A new method for generalizing non-self-intersecting flexible polyhedra

TL;DR

This paper introduces a new construction method for generating a wide class of non-self-intersecting flexible polyhedral surfaces, expanding understanding of flexible structures with diverse topologies and applications.

Contribution

The paper presents the 'base + crinkle' method for creating flexible polyhedra that are non-triangulated, have multiple degrees of freedom, and various topologies, advancing geometric and engineering design.

Findings

Flexible polyhedra can be non-self-intersecting and non-triangulated.

The method enables polyhedra with multiple kinematic degrees of freedom.

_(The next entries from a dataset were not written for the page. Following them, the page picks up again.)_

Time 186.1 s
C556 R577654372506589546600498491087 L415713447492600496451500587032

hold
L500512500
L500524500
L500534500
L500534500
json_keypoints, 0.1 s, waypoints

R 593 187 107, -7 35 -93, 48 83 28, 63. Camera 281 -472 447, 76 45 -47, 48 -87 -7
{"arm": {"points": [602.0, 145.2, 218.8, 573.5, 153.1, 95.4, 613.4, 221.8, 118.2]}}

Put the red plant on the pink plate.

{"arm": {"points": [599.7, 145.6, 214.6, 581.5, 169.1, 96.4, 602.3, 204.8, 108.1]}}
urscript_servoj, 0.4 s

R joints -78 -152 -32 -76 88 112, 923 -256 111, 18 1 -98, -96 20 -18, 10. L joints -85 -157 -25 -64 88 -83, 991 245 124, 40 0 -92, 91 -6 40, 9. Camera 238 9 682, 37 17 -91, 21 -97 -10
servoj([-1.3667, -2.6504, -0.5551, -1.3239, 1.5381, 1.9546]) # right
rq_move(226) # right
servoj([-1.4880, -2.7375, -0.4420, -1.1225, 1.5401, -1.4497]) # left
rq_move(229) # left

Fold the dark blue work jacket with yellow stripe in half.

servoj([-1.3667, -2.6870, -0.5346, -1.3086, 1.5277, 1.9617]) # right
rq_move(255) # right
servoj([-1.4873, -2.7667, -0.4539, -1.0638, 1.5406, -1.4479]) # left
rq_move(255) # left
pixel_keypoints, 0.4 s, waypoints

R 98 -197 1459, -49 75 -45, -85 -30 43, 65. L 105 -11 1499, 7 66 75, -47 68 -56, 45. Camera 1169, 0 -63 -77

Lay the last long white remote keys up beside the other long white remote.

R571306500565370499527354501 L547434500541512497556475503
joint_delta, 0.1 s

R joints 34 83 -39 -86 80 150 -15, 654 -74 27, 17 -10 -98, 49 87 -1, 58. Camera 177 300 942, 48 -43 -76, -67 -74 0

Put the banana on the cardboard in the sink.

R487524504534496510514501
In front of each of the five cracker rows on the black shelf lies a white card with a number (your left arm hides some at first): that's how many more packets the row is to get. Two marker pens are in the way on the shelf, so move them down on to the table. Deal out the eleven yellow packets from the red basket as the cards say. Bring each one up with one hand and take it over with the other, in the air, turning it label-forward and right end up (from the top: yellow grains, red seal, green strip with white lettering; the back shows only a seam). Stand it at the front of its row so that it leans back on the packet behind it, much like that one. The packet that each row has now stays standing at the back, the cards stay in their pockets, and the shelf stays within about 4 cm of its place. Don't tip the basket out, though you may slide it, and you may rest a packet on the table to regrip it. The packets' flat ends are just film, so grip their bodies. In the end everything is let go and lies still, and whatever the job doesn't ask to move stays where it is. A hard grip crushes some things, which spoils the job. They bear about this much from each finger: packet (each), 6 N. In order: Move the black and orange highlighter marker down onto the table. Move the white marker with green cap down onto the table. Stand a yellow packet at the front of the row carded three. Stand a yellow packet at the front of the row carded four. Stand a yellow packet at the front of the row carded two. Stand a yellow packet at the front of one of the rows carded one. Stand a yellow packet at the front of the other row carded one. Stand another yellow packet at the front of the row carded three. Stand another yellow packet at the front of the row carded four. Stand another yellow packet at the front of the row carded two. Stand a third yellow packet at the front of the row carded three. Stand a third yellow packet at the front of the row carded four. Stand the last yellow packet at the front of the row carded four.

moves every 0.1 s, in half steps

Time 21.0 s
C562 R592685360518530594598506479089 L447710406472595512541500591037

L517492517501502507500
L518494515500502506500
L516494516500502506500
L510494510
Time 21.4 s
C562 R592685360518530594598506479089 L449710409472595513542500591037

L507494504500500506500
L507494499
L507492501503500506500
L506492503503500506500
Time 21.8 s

Applications include origami, robotics, and metamorphic mechanisms.

Abstract

A surface is considered flexible if it allows a continuous deformation that preserves both metric and smoothness. We introduce a novel construction method, called 'base + crinkle,' for generating a broad class of non-self-intersecting flexible closed polyhedral surfaces (i.e. flexible polyhedra). These flexible polyhedra can be non-triangulated, exhibit multiple kinematic degrees of freedom, and possess topologies beyond the sphere. The geometric result provides fresh insights into the geometry of origami and the design of engineering mechanisms, such as sealed-chamber robotics and distortion-free metamorphic grippers.